Support data preprocessing and feature engineering pipelines under senior engineer direction: clean, normalize, and validate HRSA fraud-related datasets; handle class imbalance preparation (SMOTE, undersampling) and train/validation/test split management.
Assist in the development, training, and evaluation of supervised fraud classification models; compute and document standard evaluation metrics (accuracy, precision, recall, F1 score, AUC-ROC, confusion matrices) for government review in EPLC-required model evaluation reports.
Maintain and monitor ML experiment tracking using MLflow or equivalent tooling approved for the IRMS environment; log hyperparameter configurations, training runs, and evaluation results with full reproducibility documentation.
Support model drift detection and retraining pipelines: run scheduled evaluation jobs, flag performance degradation against established baselines, and escalate findings to the AI/ML Lead Engineer and Fraud AI/ML SME.
Assist the NLP/NER pipeline team (Rohit) with data transformation tasks: format-convert NER pipeline outputs into feature-compatible schemas for downstream ML models; validate entity extraction quality against labeled reference sets.
Develop and maintain Jupyter notebook-based model exploration and reporting artifacts for use in EPLC deliverables, sprint reviews, and government demonstrations.
Support UiPath Maestro agent integration testing: prepare model inference payloads, validate agent input/output schemas, and assist with integration testing between ML model inference APIs and the persona-based agent layer.
Implement and maintain data pipeline scripts (Python/Pandas/NumPy) for batch data ingestion, feature store updates, and model scoring batch runs within the IRMS security boundary.
Follow and enforce IRMS boundary data handling procedures: ensure no PII/PHI is processed outside approved environments; maintain developer/test environment segregation per HHS security policy.
Produce supporting artifacts for EPLC deliverables: training data specifications, model evaluation appendices, data dictionary updates, and sprint retrospective documentation as directed by the PM and AI/ML Lead.

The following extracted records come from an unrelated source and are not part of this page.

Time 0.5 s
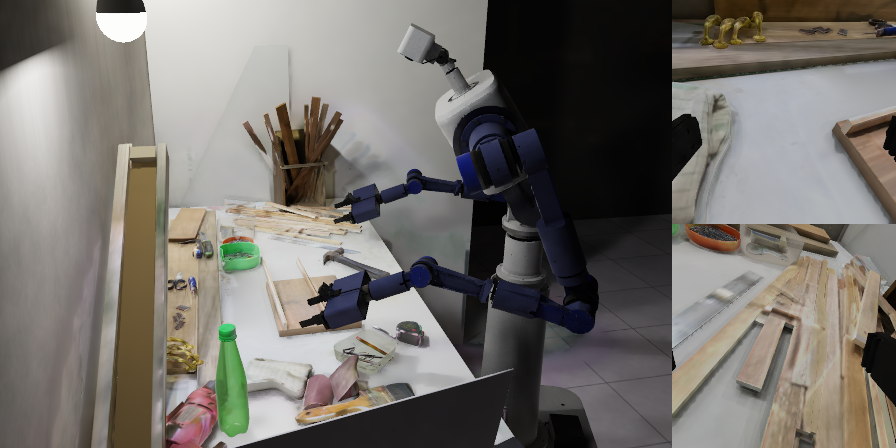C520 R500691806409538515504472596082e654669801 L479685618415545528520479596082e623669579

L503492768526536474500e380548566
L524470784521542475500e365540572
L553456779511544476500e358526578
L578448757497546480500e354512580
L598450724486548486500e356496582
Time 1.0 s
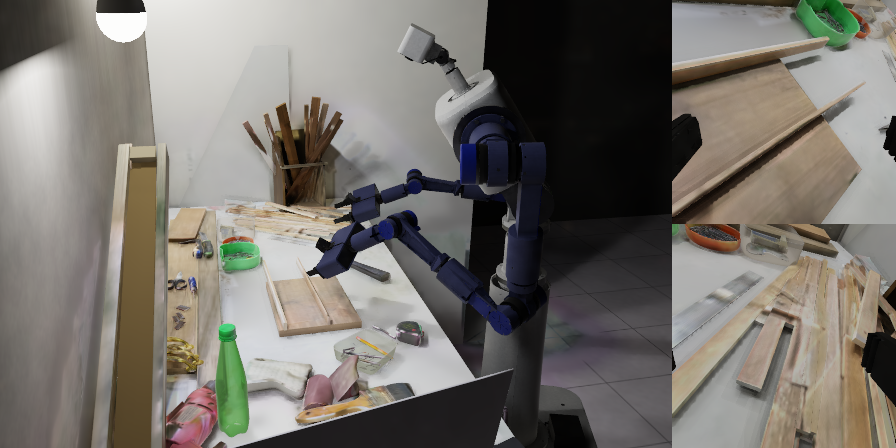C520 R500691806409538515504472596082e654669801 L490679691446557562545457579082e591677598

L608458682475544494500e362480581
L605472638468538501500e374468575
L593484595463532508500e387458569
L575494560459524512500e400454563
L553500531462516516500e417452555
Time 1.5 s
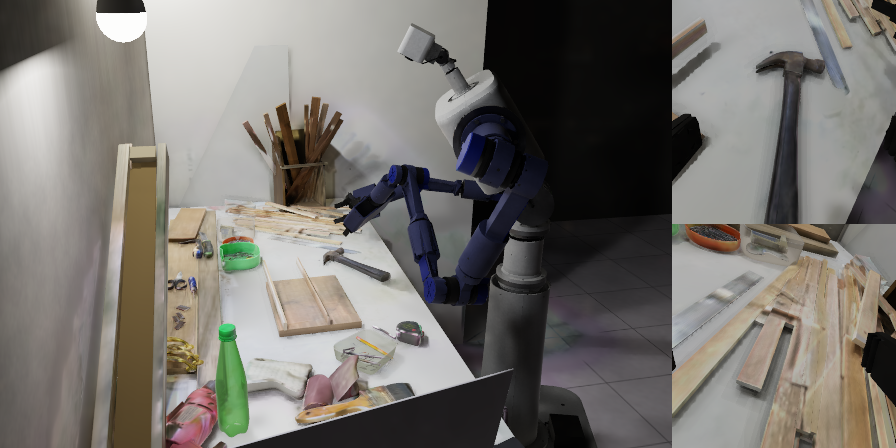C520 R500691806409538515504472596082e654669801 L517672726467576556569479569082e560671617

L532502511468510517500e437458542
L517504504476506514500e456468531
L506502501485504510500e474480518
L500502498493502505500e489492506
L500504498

Participate in code reviews; adhere to OWASP secure coding standards, NIST SP 800-160 engineering principles, and Node’s internal CI/CD quality gates.
Requirements
Bachelor’s degree in Computer Science, Data Science, Mathematics, Statistics, or a closely related field; recent graduates with strong applied ML coursework or project portfolios will be considered.
1–3 years of hands-on experience (including internships, graduate research, or project work) in machine learning, data science, or data engineering with Python.
Proficiency in Python ML stack: scikit-learn, Pandas, NumPy; familiarity with at least one deep learning framework (TensorFlow or PyTorch) for model evaluation and inference tasks.
Demonstrated experience with standard ML evaluation workflows: train/validation/test split design, cross-validation, metric computation, and results documentation.
Experience with Jupyter notebooks for data exploration, model evaluation, and technical reporting.
Familiarity with Git-based version control and CI/CD principles; ability to work within a structured sprint cadence with documented deliverable commitments.
Demonstrated ability to handle sensitive data responsibly; understanding of data governance, access control, and the importance of environment segregation in a regulated or government setting.
Strong written communication skills: ability to produce clear, organized technical documentation suitable for government review.